On February 20, 2001, the trial court issued an Order denying the
Omnibus Motion of the petitioner. The petitioner filed a Motion for
Reconsideration of the said order on March 31, 2000. The Provincial
Prosecutor opposed the motion. On May 16, 2001, the trial court issued an
Order denying the said motion holding that the petitioner had no absolute
power to grant exemptions under Section 28 of Republic Act No. 6648. The
trial court also held that the issue of whether or not the accused are exempt
from prosecution and consequent conviction for vote-buying is a matter
addressed to the Court and not to the petitioner.
In its petition at bar, the petitioner raises the following issues for
resolution, viz:
(1) WHETHER THE ACCUSED ARE EXEMPT FROM CRIMINAL PROSECUTION
PURSUANT TO SECTION 28 (4) OF R.A. No. 6646.
(2) WHETHER THERE IS NO NEED FOR AN EN BANC RESOLUTION REVOKING
THE AUTHORITY OF THE PROVINCIAL PROSECUTOR FROM HANDLING THE
CASES FILED IN COURT SINCE THE COMELEC EN BANC ALREADY DIRECTED
THE LAW DEPARTMENT TO FILE A MOTION TO DISMISS THESE CASES; [9]
On the first issue, the petitioner contends that the complainantsappellees in I.S. No. 1-99-1080 failed to file any motion for the
reconsideration of the petitioners Resolution No. 00-2453 reversing
Resolution No. 00-1378 which, in turn, dismissed the respondents-appellants
appeal. Neither did the said complainants-appellees file a petition for
certiorari under Rule 65 of the Rules of Court from its Resolution No. 002453. Consequently, Resolution No. 00-2453 has become final and
executory; hence, is binding and conclusive on the complainants-appellees,
the Office of the Provincial Prosecutor and the herein respondent judge.
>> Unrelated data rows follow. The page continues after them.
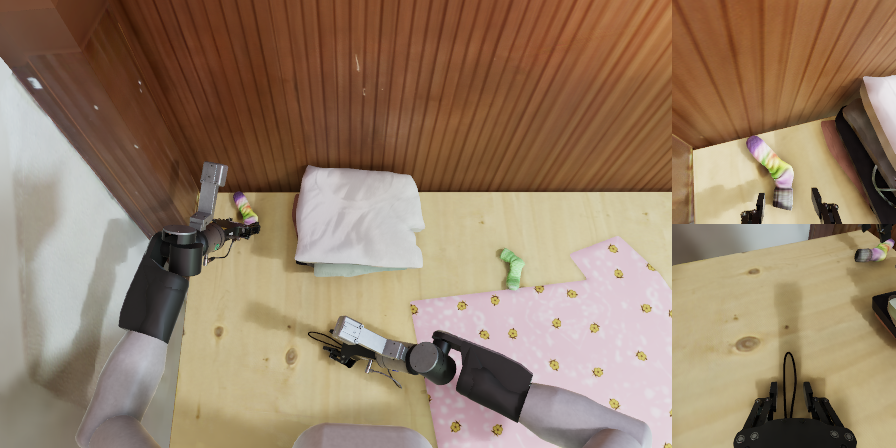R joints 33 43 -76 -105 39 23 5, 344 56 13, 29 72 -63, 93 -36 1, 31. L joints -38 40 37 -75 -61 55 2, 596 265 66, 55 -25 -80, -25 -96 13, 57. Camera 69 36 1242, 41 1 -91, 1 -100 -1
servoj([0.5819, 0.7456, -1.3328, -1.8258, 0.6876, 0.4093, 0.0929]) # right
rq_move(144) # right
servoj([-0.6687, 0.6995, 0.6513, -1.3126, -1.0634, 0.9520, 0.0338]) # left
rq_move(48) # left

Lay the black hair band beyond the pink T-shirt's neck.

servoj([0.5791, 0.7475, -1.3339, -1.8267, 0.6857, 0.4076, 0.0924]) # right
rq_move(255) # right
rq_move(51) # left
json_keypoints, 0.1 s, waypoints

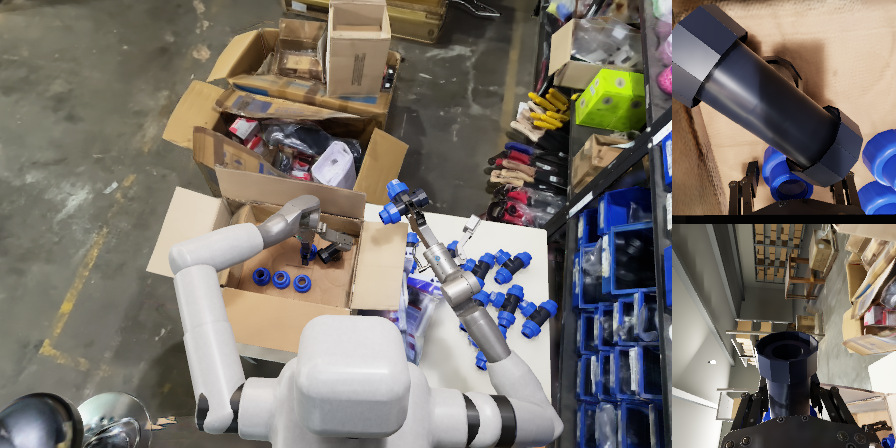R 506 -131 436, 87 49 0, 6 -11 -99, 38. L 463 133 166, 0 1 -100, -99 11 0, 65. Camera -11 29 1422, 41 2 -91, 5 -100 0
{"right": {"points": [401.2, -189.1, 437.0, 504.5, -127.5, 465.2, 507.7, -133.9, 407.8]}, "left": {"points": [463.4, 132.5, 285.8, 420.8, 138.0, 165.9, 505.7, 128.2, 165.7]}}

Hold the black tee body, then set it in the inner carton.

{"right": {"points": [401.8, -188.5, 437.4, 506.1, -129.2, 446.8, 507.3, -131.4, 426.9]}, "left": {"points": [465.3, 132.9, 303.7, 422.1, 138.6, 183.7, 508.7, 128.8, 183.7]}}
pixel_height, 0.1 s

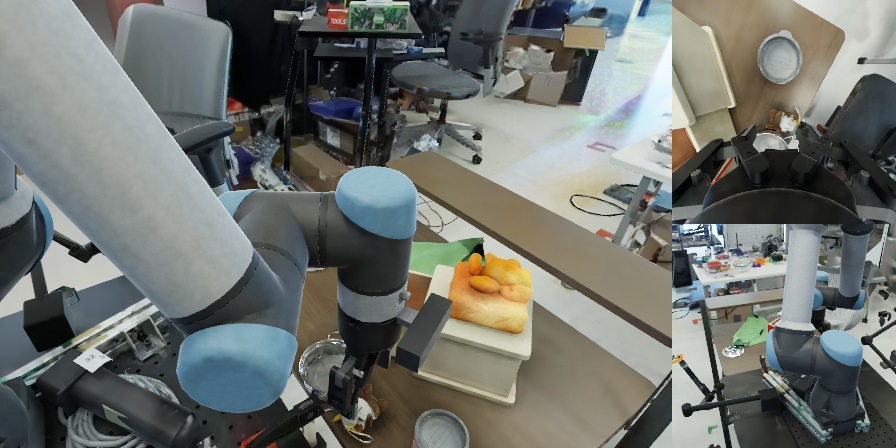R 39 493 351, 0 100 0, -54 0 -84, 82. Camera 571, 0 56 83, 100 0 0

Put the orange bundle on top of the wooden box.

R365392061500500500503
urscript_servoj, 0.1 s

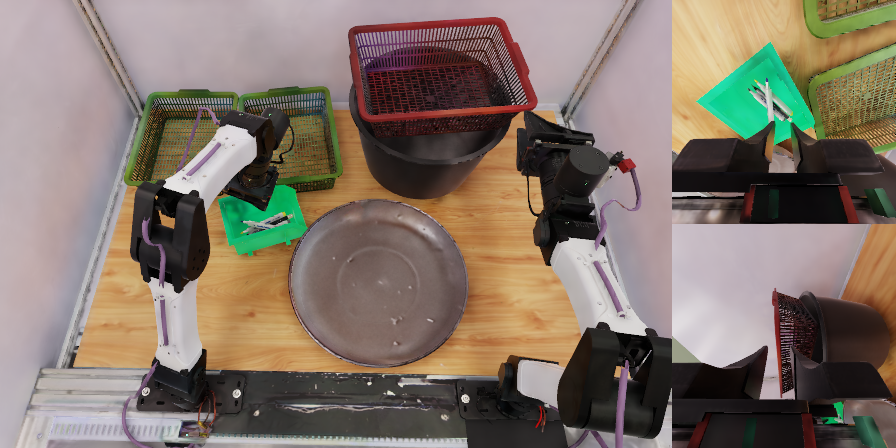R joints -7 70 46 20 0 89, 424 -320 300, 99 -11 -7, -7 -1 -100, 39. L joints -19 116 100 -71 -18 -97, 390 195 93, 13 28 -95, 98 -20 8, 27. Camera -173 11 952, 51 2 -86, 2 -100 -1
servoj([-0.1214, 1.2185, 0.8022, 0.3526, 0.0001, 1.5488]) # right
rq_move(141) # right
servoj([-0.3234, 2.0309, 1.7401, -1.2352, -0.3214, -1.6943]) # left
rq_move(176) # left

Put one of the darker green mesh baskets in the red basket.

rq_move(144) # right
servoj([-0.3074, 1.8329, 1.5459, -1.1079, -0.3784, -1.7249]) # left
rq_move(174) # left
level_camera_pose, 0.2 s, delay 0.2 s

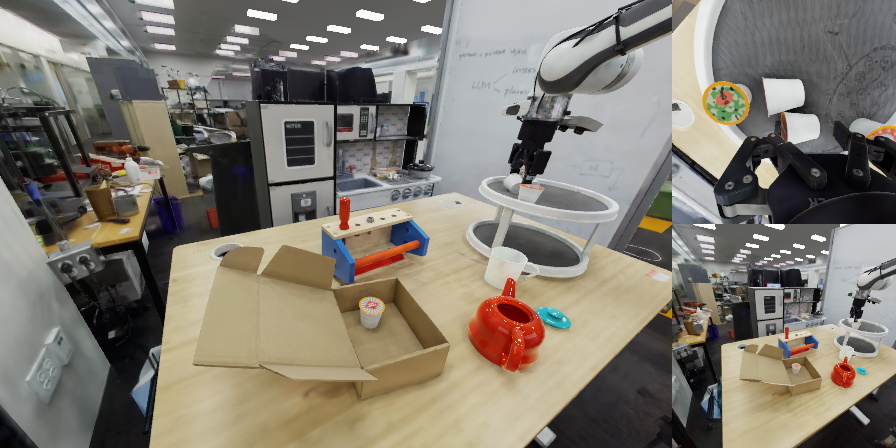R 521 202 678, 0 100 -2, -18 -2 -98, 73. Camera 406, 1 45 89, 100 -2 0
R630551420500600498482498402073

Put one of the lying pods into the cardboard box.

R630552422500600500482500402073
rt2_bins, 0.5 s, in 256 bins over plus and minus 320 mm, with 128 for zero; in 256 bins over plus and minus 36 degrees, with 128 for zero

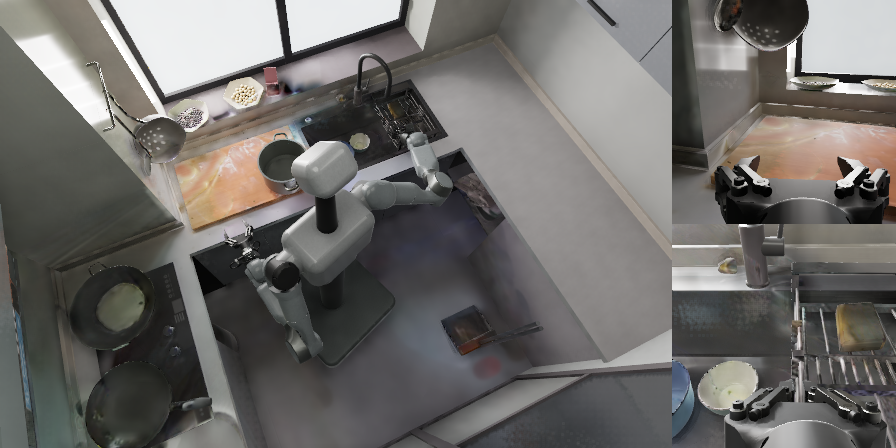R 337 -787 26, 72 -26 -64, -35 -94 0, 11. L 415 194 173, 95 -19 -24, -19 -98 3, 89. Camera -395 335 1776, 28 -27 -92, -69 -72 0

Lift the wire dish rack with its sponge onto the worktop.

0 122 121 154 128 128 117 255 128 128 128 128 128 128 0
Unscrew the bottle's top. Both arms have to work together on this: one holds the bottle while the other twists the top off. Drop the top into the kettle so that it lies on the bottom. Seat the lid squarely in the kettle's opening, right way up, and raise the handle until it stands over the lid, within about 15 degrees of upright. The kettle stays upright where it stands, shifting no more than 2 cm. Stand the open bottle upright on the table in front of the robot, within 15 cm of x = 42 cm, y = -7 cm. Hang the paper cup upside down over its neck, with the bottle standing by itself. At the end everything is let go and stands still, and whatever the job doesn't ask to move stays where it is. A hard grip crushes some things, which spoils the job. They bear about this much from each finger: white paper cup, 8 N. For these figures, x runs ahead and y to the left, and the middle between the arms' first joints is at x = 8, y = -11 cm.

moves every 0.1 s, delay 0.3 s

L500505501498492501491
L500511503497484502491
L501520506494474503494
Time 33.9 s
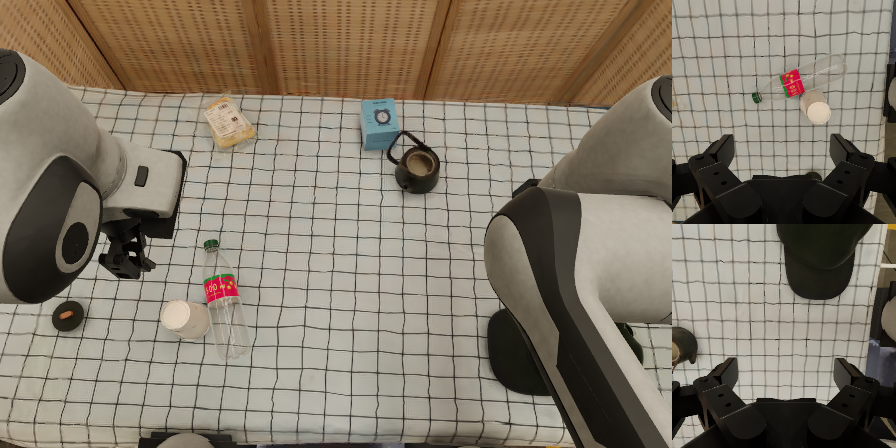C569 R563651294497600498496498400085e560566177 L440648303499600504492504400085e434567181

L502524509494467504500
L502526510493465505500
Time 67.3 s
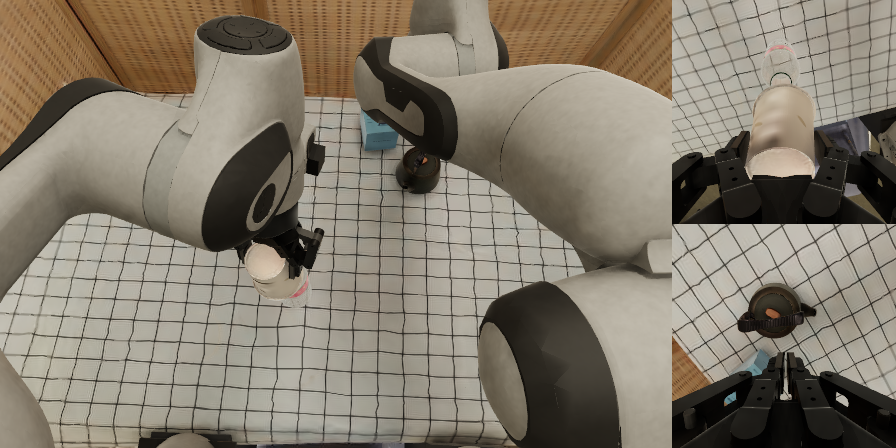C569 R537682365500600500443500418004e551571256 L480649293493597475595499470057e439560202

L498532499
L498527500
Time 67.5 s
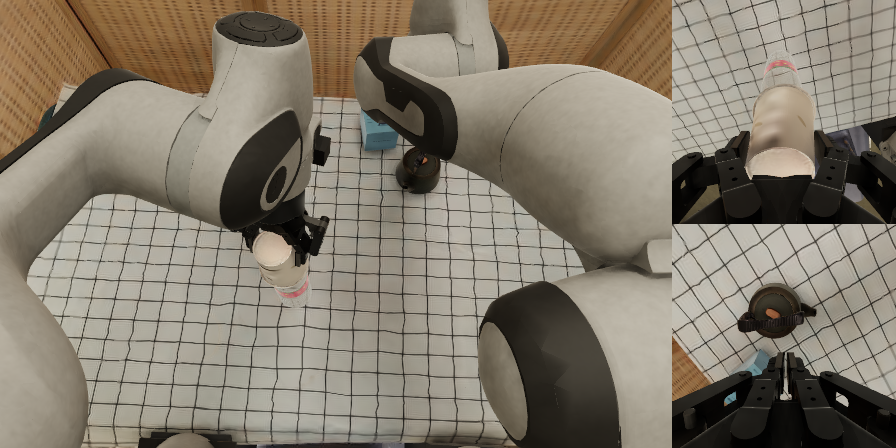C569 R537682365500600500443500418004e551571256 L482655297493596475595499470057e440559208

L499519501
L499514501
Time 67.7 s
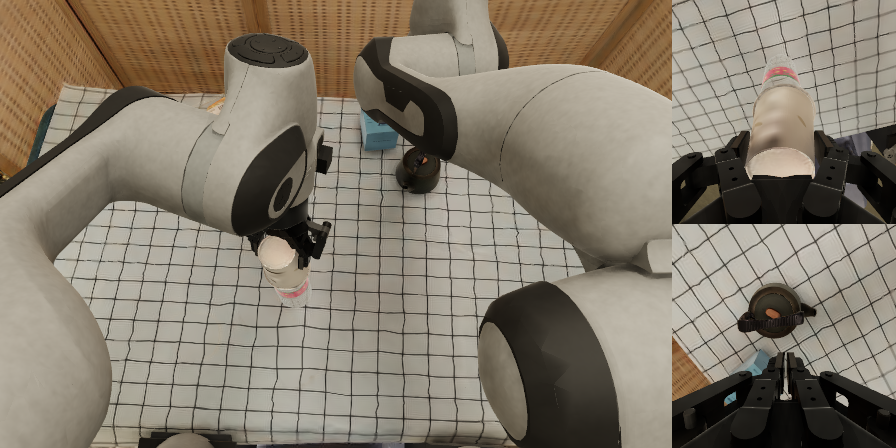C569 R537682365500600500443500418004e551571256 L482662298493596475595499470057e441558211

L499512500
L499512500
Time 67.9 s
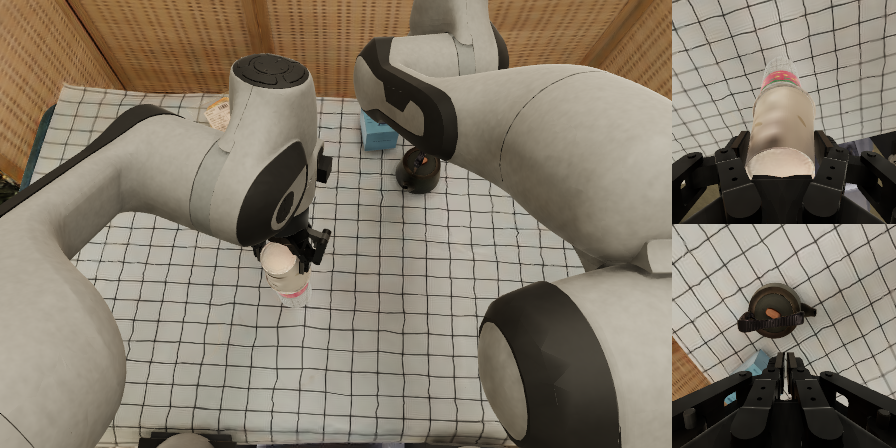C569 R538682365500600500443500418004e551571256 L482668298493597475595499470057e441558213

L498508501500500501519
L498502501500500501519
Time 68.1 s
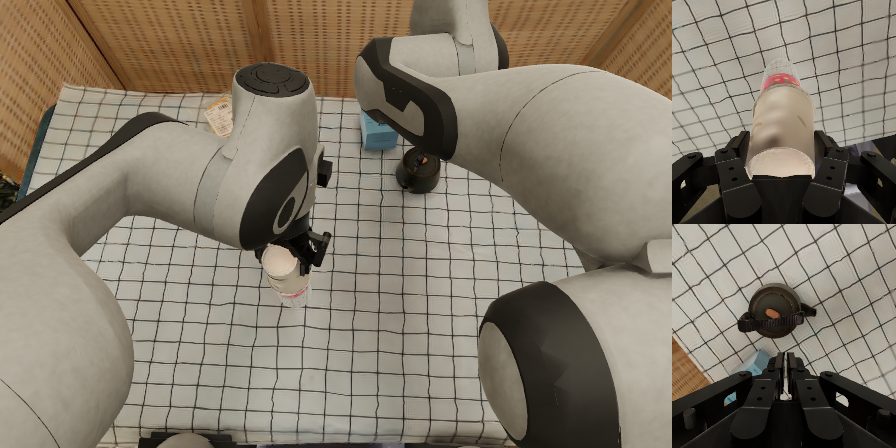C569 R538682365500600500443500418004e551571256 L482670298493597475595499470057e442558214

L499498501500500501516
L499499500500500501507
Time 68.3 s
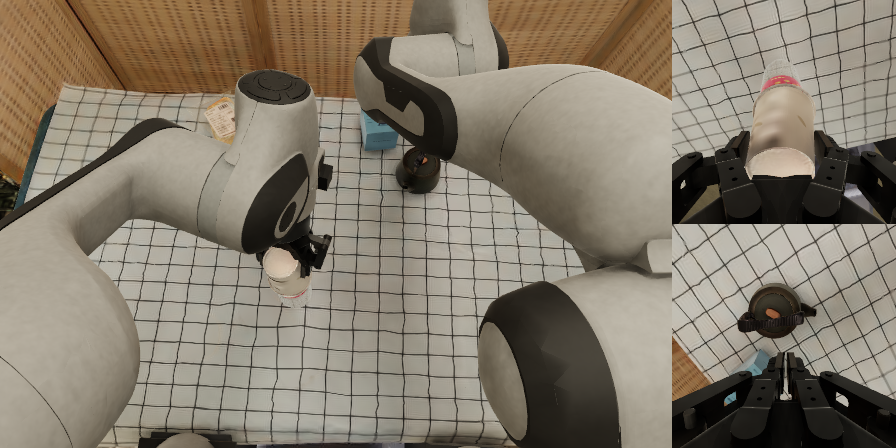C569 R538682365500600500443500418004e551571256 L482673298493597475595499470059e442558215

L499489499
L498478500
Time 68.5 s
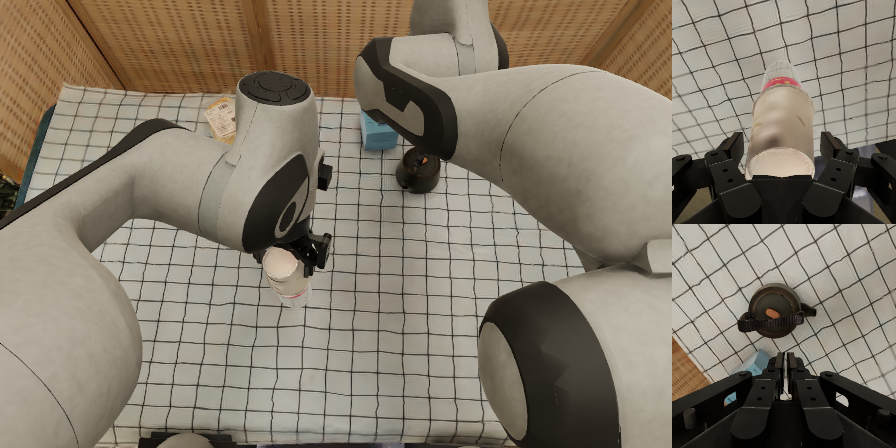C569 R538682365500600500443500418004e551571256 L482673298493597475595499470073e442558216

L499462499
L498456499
The
petitioner further asserts that the respondents-appellants motion for
reconsideration in I.S. No. 1-99-1080 of COMELEC Resolution No. 00-1378 is
not a prohibited pleading under Rule 13, Section 1, paragraph (d) of the
COMELEC Rules of Procedure.
According to the petitioner, the prosecution of election offenses is under
its sole control. Any delegation of its authority to the Provincial or City
Prosecutor to prosecute election cases may be revoked or withdrawn by it,
expressly or impliedly, at any stage of the proceedings in the RTC. The
petitioner, through Atty. Michael Valdez of its Law Department, had already
entered his appearance for the petitioner as public prosecutor before the
respondent judge. The Provincial Prosecutor was, thus, ipso facto divested of
his authority, as deputized prosecutor, to represent the petitioner on the
motion to dismiss and to prosecute the cases before the respondent judge.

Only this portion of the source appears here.